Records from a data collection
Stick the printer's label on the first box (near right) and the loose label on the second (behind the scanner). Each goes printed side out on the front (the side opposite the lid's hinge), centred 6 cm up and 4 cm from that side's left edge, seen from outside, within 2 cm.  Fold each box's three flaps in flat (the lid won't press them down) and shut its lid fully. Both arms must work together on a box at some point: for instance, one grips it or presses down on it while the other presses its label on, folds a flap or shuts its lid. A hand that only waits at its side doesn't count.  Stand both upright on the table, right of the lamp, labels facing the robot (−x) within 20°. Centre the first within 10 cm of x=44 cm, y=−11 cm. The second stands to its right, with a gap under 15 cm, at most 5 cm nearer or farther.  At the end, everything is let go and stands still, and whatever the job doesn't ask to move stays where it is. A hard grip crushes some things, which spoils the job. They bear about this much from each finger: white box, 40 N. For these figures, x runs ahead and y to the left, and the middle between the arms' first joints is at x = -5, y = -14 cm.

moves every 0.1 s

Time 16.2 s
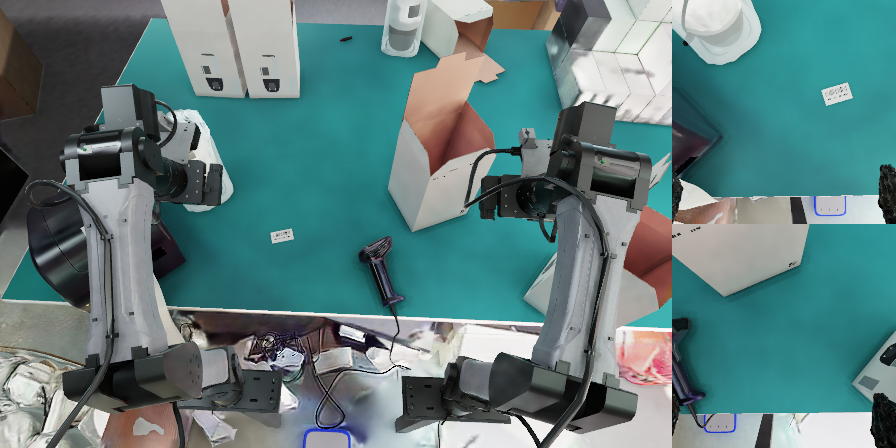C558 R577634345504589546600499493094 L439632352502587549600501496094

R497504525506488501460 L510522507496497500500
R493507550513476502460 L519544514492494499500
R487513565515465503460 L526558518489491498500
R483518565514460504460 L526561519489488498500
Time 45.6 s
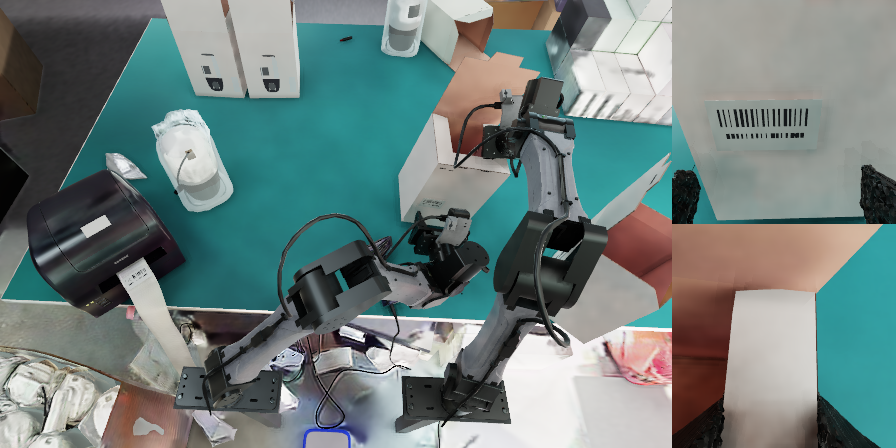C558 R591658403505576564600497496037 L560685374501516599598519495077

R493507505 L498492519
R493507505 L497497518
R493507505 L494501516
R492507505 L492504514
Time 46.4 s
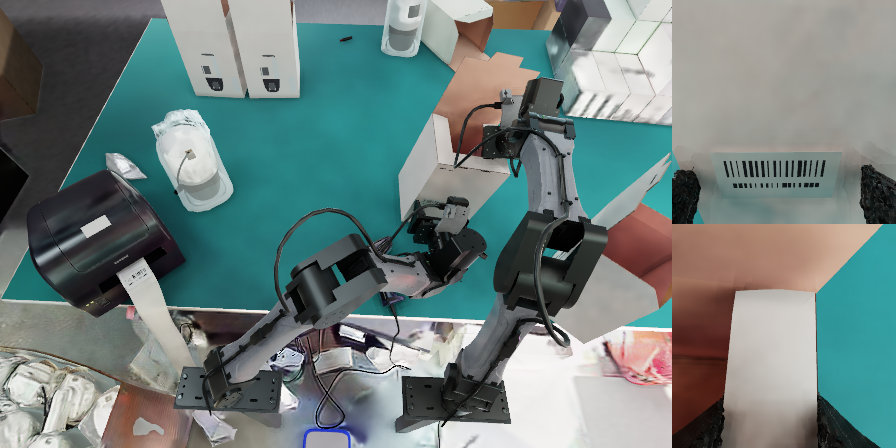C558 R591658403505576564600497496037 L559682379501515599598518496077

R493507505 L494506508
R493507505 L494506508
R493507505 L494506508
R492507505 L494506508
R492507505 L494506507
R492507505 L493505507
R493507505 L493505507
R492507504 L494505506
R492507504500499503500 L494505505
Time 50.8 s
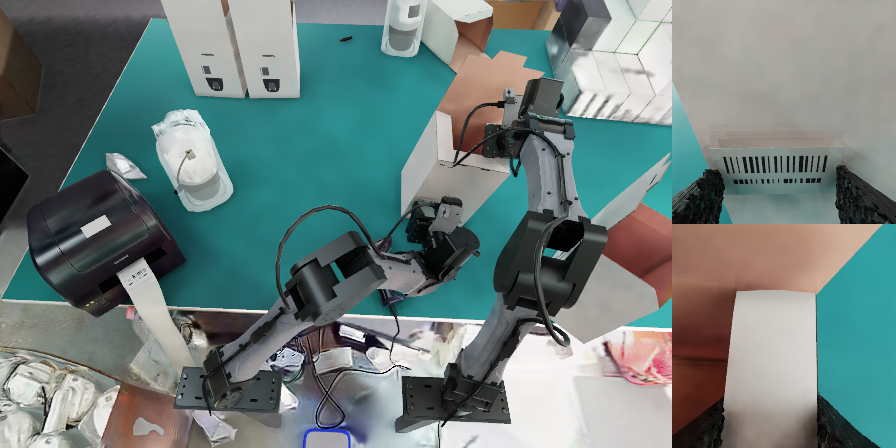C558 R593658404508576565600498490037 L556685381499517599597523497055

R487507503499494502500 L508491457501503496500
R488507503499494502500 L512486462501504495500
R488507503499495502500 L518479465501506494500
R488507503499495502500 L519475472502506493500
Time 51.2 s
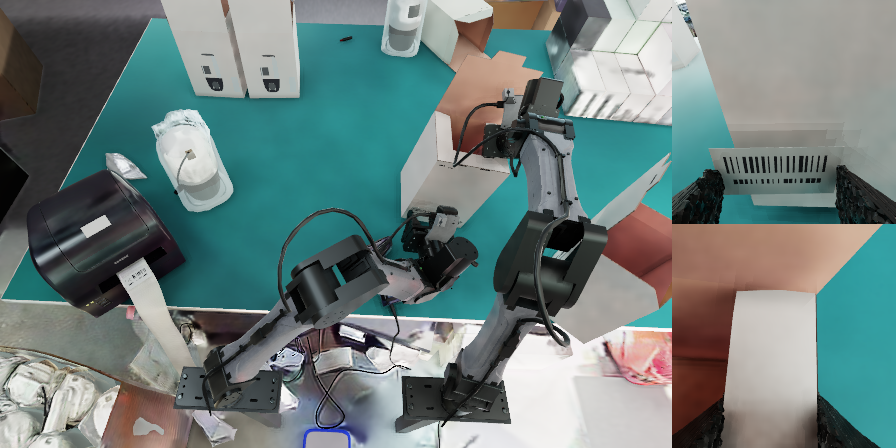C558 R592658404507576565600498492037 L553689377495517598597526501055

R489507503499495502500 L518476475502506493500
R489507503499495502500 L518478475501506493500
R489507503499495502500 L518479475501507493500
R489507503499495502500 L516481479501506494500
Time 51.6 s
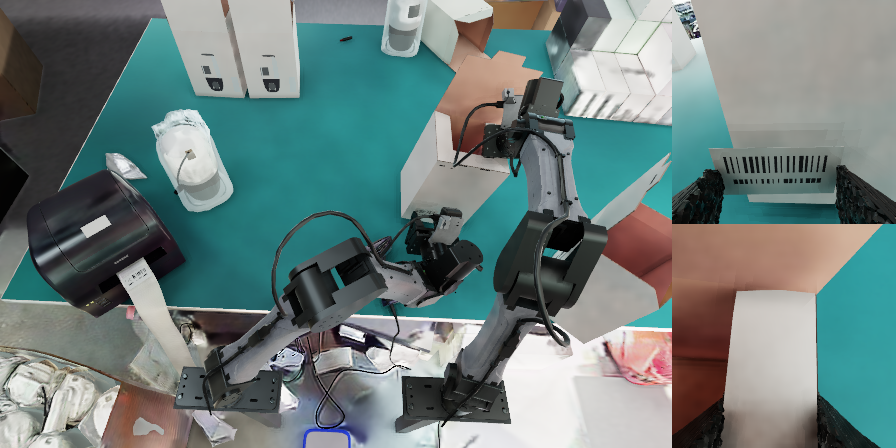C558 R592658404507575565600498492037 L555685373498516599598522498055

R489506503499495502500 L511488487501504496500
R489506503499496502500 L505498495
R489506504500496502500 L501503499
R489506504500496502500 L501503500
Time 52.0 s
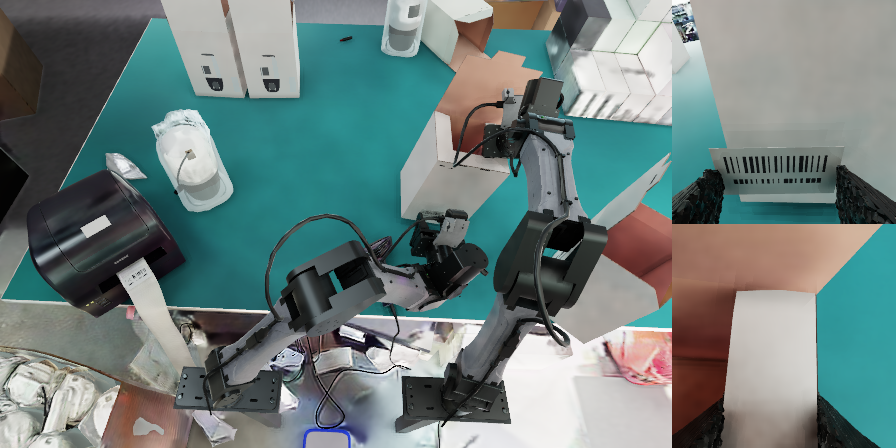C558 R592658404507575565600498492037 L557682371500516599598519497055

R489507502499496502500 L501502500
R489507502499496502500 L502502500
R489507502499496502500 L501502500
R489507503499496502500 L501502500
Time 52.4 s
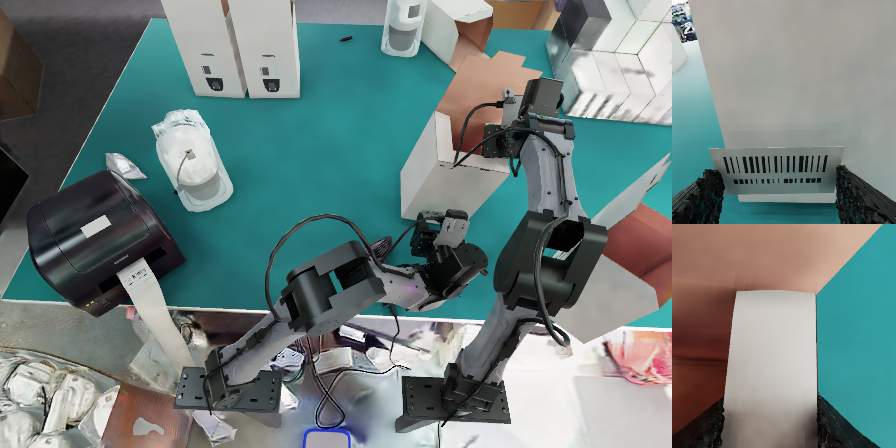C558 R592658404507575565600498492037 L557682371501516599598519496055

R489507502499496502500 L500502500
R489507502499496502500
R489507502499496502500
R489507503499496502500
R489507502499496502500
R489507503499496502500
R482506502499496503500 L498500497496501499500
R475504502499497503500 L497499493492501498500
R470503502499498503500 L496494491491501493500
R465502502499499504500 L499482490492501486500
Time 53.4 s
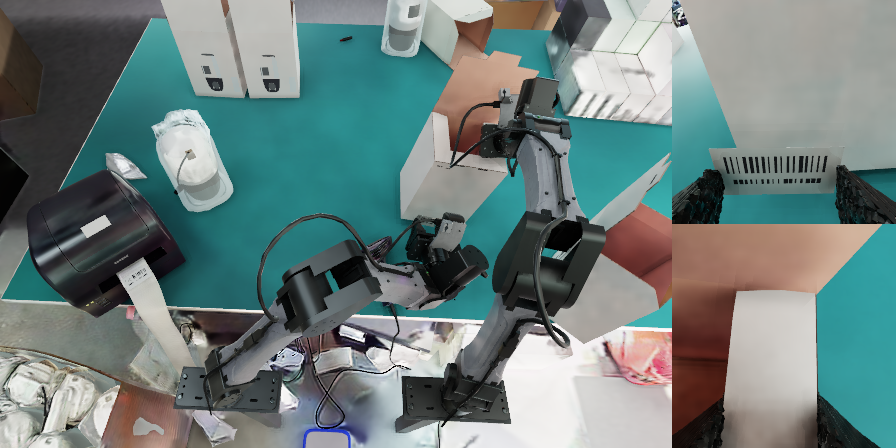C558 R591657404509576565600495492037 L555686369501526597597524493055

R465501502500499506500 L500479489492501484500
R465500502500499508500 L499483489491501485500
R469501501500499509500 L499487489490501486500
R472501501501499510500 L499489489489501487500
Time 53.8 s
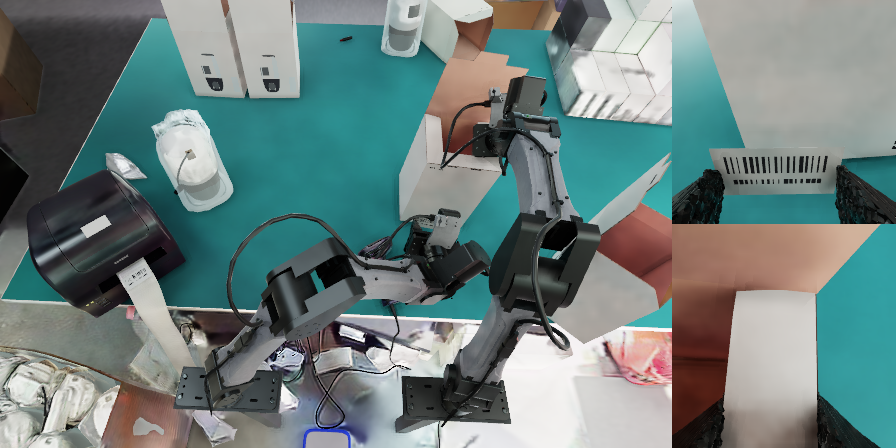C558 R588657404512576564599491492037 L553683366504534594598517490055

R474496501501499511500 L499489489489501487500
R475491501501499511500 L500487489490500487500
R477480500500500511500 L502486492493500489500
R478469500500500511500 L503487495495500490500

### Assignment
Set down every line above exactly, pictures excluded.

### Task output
Stick the printer's label on the first box (near right) and the loose label on the second (behind the scanner). Each goes printed side out on the front (the side opposite the lid's hinge), centred 6 cm up and 4 cm from that side's left edge, seen from outside, within 2 cm.  Fold each box's three flaps in flat (the lid won't press them down) and shut its lid fully. Both arms must work together on a box at some point: for instance, one grips it or presses down on it while the other presses its label on, folds a flap or shuts its lid. A hand that only waits at its side doesn't count.  Stand both upright on the table, right of the lamp, labels facing the robot (−x) within 20°. Centre the first within 10 cm of x=44 cm, y=−11 cm. The second stands to its right, with a gap under 15 cm, at most 5 cm nearer or farther.  At the end, everything is let go and stands still, and whatever the job doesn't ask to move stays where it is. A hard grip crushes some things, which spoils the job. They bear about this much from each finger: white box, 40 N. For these figures, x runs ahead and y to the left, and the middle between the arms' first joints is at x = -5, y = -14 cm.

moves every 0.1 s

Time 16.2 s
C558 R577634345504589546600499493094 L439632352502587549600501496094

R497504525506488501460 L510522507496497500500
R493507550513476502460 L519544514492494499500
R487513565515465503460 L526558518489491498500
R483518565514460504460 L526561519489488498500
Time 45.6 s
C558 R591658403505576564600497496037 L560685374501516599598519495077

R493507505 L498492519
R493507505 L497497518
R493507505 L494501516
R492507505 L492504514
Time 46.4 s
C558 R591658403505576564600497496037 L559682379501515599598518496077

R493507505 L494506508
R493507505 L494506508
R493507505 L494506508
R492507505 L494506508
R492507505 L494506507
R492507505 L493505507
R493507505 L493505507
R492507504 L494505506
R492507504500499503500 L494505505
Time 50.8 s
C558 R593658404508576565600498490037 L556685381499517599597523497055

R487507503499494502500 L508491457501503496500
R488507503499494502500 L512486462501504495500
R488507503499495502500 L518479465501506494500
R488507503499495502500 L519475472502506493500
Time 51.2 s
C558 R592658404507576565600498492037 L553689377495517598597526501055

R489507503499495502500 L518476475502506493500
R489507503499495502500 L518478475501506493500
R489507503499495502500 L518479475501507493500
R489507503499495502500 L516481479501506494500
Time 51.6 s
C558 R592658404507575565600498492037 L555685373498516599598522498055

R489506503499495502500 L511488487501504496500
R489506503499496502500 L505498495
R489506504500496502500 L501503499
R489506504500496502500 L501503500
Time 52.0 s
C558 R592658404507575565600498492037 L557682371500516599598519497055

R489507502499496502500 L501502500
R489507502499496502500 L502502500
R489507502499496502500 L501502500
R489507503499496502500 L501502500
Time 52.4 s
C558 R592658404507575565600498492037 L557682371501516599598519496055

R489507502499496502500 L500502500
R489507502499496502500
R489507502499496502500
R489507503499496502500
R489507502499496502500
R489507503499496502500
R482506502499496503500 L498500497496501499500
R475504502499497503500 L497499493492501498500
R470503502499498503500 L496494491491501493500
R465502502499499504500 L499482490492501486500
Time 53.4 s
C558 R591657404509576565600495492037 L555686369501526597597524493055

R465501502500499506500 L500479489492501484500
R465500502500499508500 L499483489491501485500
R469501501500499509500 L499487489490501486500
R472501501501499510500 L499489489489501487500
Time 53.8 s
C558 R588657404512576564599491492037 L553683366504534594598517490055

R474496501501499511500 L499489489489501487500
R475491501501499511500 L500487489490500487500
R477480500500500511500 L502486492493500489500
R478469500500500511500 L503487495495500490500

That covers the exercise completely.